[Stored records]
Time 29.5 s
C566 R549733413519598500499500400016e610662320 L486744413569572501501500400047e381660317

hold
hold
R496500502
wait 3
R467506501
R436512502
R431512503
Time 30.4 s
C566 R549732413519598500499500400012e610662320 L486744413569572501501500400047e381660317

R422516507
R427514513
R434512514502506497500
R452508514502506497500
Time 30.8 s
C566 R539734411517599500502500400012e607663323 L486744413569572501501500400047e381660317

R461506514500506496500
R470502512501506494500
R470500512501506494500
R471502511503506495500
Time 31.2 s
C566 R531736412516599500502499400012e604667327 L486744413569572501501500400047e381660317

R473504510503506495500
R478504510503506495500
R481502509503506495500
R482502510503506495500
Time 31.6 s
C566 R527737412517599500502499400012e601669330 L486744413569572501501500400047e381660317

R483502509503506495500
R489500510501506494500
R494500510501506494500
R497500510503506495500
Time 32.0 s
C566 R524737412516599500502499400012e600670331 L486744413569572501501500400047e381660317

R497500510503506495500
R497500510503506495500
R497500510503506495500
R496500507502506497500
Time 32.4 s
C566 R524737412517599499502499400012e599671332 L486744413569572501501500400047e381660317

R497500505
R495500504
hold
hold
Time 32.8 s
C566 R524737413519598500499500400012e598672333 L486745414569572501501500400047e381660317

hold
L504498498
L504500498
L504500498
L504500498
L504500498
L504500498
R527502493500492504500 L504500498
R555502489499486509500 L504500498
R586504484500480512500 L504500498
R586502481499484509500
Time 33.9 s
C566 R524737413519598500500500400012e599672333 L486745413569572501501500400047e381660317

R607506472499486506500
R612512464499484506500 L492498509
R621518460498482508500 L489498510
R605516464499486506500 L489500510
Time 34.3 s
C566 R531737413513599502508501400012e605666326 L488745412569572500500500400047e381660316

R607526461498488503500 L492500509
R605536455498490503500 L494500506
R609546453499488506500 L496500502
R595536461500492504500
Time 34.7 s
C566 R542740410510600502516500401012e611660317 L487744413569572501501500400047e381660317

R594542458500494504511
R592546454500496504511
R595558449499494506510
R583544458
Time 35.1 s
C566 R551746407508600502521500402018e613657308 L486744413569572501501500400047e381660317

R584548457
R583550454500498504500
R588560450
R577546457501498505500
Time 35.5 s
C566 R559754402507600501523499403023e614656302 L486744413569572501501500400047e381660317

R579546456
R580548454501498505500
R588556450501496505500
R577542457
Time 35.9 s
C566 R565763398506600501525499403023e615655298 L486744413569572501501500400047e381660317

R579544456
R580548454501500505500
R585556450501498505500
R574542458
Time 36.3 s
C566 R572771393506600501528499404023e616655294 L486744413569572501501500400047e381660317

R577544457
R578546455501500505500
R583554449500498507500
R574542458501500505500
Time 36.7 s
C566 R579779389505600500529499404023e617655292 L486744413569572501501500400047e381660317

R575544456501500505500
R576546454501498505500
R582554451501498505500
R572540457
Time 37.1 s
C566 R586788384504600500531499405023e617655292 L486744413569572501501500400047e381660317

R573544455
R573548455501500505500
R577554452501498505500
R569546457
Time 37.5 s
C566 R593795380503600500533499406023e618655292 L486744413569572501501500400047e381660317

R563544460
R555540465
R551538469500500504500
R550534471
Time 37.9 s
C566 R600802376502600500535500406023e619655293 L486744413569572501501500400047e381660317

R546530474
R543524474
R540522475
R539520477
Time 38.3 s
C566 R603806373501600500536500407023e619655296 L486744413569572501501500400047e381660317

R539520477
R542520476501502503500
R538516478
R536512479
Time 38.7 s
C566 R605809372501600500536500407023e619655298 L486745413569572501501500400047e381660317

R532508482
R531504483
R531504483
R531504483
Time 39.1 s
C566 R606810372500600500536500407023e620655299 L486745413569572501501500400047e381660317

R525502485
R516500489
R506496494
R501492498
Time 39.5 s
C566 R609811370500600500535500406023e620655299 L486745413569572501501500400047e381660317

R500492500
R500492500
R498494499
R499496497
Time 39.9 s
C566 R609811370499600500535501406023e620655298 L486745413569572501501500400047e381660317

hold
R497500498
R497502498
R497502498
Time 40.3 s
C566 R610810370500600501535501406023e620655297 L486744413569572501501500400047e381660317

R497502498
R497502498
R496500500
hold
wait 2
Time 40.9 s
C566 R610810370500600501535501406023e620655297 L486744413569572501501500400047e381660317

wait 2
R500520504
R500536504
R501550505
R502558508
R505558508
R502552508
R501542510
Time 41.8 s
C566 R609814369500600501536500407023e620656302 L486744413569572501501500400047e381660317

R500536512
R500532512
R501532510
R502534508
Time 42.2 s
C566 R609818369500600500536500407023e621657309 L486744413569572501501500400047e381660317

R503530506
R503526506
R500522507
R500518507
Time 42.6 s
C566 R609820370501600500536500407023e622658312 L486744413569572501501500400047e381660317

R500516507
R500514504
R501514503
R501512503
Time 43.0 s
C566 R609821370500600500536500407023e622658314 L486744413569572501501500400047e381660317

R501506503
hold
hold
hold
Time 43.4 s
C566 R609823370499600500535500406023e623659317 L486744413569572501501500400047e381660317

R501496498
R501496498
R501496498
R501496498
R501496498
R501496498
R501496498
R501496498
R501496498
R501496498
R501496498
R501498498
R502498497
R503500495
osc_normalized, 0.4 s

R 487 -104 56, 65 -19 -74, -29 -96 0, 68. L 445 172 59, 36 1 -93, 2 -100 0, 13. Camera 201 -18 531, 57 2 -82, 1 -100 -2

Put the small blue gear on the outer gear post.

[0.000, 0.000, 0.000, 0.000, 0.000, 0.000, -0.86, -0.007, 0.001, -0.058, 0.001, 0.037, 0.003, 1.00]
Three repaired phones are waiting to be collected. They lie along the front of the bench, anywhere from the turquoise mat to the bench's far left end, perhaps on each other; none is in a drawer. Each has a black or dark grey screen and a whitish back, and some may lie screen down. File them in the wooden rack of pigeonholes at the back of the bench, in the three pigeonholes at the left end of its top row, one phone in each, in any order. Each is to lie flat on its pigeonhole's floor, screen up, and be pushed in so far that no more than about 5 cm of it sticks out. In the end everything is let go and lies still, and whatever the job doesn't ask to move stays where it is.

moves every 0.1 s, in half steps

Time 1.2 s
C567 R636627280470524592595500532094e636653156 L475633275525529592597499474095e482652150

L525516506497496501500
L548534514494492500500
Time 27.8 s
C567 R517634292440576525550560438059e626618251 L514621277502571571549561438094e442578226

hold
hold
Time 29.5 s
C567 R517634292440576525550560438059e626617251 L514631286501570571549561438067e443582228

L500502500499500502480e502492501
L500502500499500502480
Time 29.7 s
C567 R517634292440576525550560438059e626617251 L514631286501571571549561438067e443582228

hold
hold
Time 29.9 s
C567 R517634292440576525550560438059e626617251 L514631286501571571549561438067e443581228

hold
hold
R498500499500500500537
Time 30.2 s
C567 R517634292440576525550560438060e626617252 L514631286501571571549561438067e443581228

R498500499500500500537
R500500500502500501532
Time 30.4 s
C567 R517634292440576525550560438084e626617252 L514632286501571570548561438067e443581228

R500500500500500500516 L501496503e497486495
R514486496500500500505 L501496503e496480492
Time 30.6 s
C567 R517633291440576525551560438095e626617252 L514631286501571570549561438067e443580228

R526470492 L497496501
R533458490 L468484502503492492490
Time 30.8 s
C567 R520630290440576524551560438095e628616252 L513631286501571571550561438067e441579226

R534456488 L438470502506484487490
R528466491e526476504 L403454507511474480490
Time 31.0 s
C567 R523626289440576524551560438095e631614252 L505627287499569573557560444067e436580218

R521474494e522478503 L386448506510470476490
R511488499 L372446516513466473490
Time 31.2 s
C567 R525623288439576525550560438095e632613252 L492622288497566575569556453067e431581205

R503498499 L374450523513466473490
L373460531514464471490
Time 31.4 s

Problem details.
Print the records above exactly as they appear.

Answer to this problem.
Time 29.5 s
C566 R549733413519598500499500400016e610662320 L486744413569572501501500400047e381660317

hold
hold
R496500502
wait 3
R467506501
R436512502
R431512503
Time 30.4 s
C566 R549732413519598500499500400012e610662320 L486744413569572501501500400047e381660317

R422516507
R427514513
R434512514502506497500
R452508514502506497500
Time 30.8 s
C566 R539734411517599500502500400012e607663323 L486744413569572501501500400047e381660317

R461506514500506496500
R470502512501506494500
R470500512501506494500
R471502511503506495500
Time 31.2 s
C566 R531736412516599500502499400012e604667327 L486744413569572501501500400047e381660317

R473504510503506495500
R478504510503506495500
R481502509503506495500
R482502510503506495500
Time 31.6 s
C566 R527737412517599500502499400012e601669330 L486744413569572501501500400047e381660317

R483502509503506495500
R489500510501506494500
R494500510501506494500
R497500510503506495500
Time 32.0 s
C566 R524737412516599500502499400012e600670331 L486744413569572501501500400047e381660317

R497500510503506495500
R497500510503506495500
R497500510503506495500
R496500507502506497500
Time 32.4 s
C566 R524737412517599499502499400012e599671332 L486744413569572501501500400047e381660317

R497500505
R495500504
hold
hold
Time 32.8 s
C566 R524737413519598500499500400012e598672333 L486745414569572501501500400047e381660317

hold
L504498498
L504500498
L504500498
L504500498
L504500498
L504500498
R527502493500492504500 L504500498
R555502489499486509500 L504500498
R586504484500480512500 L504500498
R586502481499484509500
Time 33.9 s
C566 R524737413519598500500500400012e599672333 L486745413569572501501500400047e381660317

R607506472499486506500
R612512464499484506500 L492498509
R621518460498482508500 L489498510
R605516464499486506500 L489500510
Time 34.3 s
C566 R531737413513599502508501400012e605666326 L488745412569572500500500400047e381660316

R607526461498488503500 L492500509
R605536455498490503500 L494500506
R609546453499488506500 L496500502
R595536461500492504500
Time 34.7 s
C566 R542740410510600502516500401012e611660317 L487744413569572501501500400047e381660317

R594542458500494504511
R592546454500496504511
R595558449499494506510
R583544458
Time 35.1 s
C566 R551746407508600502521500402018e613657308 L486744413569572501501500400047e381660317

R584548457
R583550454500498504500
R588560450
R577546457501498505500
Time 35.5 s
C566 R559754402507600501523499403023e614656302 L486744413569572501501500400047e381660317

R579546456
R580548454501498505500
R588556450501496505500
R577542457
Time 35.9 s
C566 R565763398506600501525499403023e615655298 L486744413569572501501500400047e381660317

R579544456
R580548454501500505500
R585556450501498505500
R574542458
Time 36.3 s
C566 R572771393506600501528499404023e616655294 L486744413569572501501500400047e381660317

R577544457
R578546455501500505500
R583554449500498507500
R574542458501500505500
Time 36.7 s
C566 R579779389505600500529499404023e617655292 L486744413569572501501500400047e381660317

R575544456501500505500
R576546454501498505500
R582554451501498505500
R572540457
Time 37.1 s
C566 R586788384504600500531499405023e617655292 L486744413569572501501500400047e381660317

R573544455
R573548455501500505500
R577554452501498505500
R569546457
Time 37.5 s
C566 R593795380503600500533499406023e618655292 L486744413569572501501500400047e381660317

R563544460
R555540465
R551538469500500504500
R550534471
Time 37.9 s
C566 R600802376502600500535500406023e619655293 L486744413569572501501500400047e381660317

R546530474
R543524474
R540522475
R539520477
Time 38.3 s
C566 R603806373501600500536500407023e619655296 L486744413569572501501500400047e381660317

R539520477
R542520476501502503500
R538516478
R536512479
Time 38.7 s
C566 R605809372501600500536500407023e619655298 L486745413569572501501500400047e381660317

R532508482
R531504483
R531504483
R531504483
Time 39.1 s
C566 R606810372500600500536500407023e620655299 L486745413569572501501500400047e381660317

R525502485
R516500489
R506496494
R501492498
Time 39.5 s
C566 R609811370500600500535500406023e620655299 L486745413569572501501500400047e381660317

R500492500
R500492500
R498494499
R499496497
Time 39.9 s
C566 R609811370499600500535501406023e620655298 L486745413569572501501500400047e381660317

hold
R497500498
R497502498
R497502498
Time 40.3 s
C566 R610810370500600501535501406023e620655297 L486744413569572501501500400047e381660317

R497502498
R497502498
R496500500
hold
wait 2
Time 40.9 s
C566 R610810370500600501535501406023e620655297 L486744413569572501501500400047e381660317

wait 2
R500520504
R500536504
R501550505
R502558508
R505558508
R502552508
R501542510
Time 41.8 s
C566 R609814369500600501536500407023e620656302 L486744413569572501501500400047e381660317

R500536512
R500532512
R501532510
R502534508
Time 42.2 s
C566 R609818369500600500536500407023e621657309 L486744413569572501501500400047e381660317

R503530506
R503526506
R500522507
R500518507
Time 42.6 s
C566 R609820370501600500536500407023e622658312 L486744413569572501501500400047e381660317

R500516507
R500514504
R501514503
R501512503
Time 43.0 s
C566 R609821370500600500536500407023e622658314 L486744413569572501501500400047e381660317

R501506503
hold
hold
hold
Time 43.4 s
C566 R609823370499600500535500406023e623659317 L486744413569572501501500400047e381660317

R501496498
R501496498
R501496498
R501496498
R501496498
R501496498
R501496498
R501496498
R501496498
R501496498
R501496498
R501498498
R502498497
R503500495
osc_normalized, 0.4 s

R 487 -104 56, 65 -19 -74, -29 -96 0, 68. L 445 172 59, 36 1 -93, 2 -100 0, 13. Camera 201 -18 531, 57 2 -82, 1 -100 -2

Put the small blue gear on the outer gear post.

[0.000, 0.000, 0.000, 0.000, 0.000, 0.000, -0.86, -0.007, 0.001, -0.058, 0.001, 0.037, 0.003, 1.00]
Three repaired phones are waiting to be collected. They lie along the front of the bench, anywhere from the turquoise mat to the bench's far left end, perhaps on each other; none is in a drawer. Each has a black or dark grey screen and a whitish back, and some may lie screen down. File them in the wooden rack of pigeonholes at the back of the bench, in the three pigeonholes at the left end of its top row, one phone in each, in any order. Each is to lie flat on its pigeonhole's floor, screen up, and be pushed in so far that no more than about 5 cm of it sticks out. In the end everything is let go and lies still, and whatever the job doesn't ask to move stays where it is.

moves every 0.1 s, in half steps

Time 1.2 s
C567 R636627280470524592595500532094e636653156 L475633275525529592597499474095e482652150

L525516506497496501500
L548534514494492500500
Time 27.8 s
C567 R517634292440576525550560438059e626618251 L514621277502571571549561438094e442578226

hold
hold
Time 29.5 s
C567 R517634292440576525550560438059e626617251 L514631286501570571549561438067e443582228

L500502500499500502480e502492501
L500502500499500502480
Time 29.7 s
C567 R517634292440576525550560438059e626617251 L514631286501571571549561438067e443582228

hold
hold
Time 29.9 s
C567 R517634292440576525550560438059e626617251 L514631286501571571549561438067e443581228

hold
hold
R498500499500500500537
Time 30.2 s
C567 R517634292440576525550560438060e626617252 L514631286501571571549561438067e443581228

R498500499500500500537
R500500500502500501532
Time 30.4 s
C567 R517634292440576525550560438084e626617252 L514632286501571570548561438067e443581228

R500500500500500500516 L501496503e497486495
R514486496500500500505 L501496503e496480492
Time 30.6 s
C567 R517633291440576525551560438095e626617252 L514631286501571570549561438067e443580228

R526470492 L497496501
R533458490 L468484502503492492490
Time 30.8 s
C567 R520630290440576524551560438095e628616252 L513631286501571571550561438067e441579226

R534456488 L438470502506484487490
R528466491e526476504 L403454507511474480490
Time 31.0 s
C567 R523626289440576524551560438095e631614252 L505627287499569573557560444067e436580218

R521474494e522478503 L386448506510470476490
R511488499 L372446516513466473490
Time 31.2 s
C567 R525623288439576525550560438095e632613252 L492622288497566575569556453067e431581205

R503498499 L374450523513466473490
L373460531514464471490
Time 31.4 s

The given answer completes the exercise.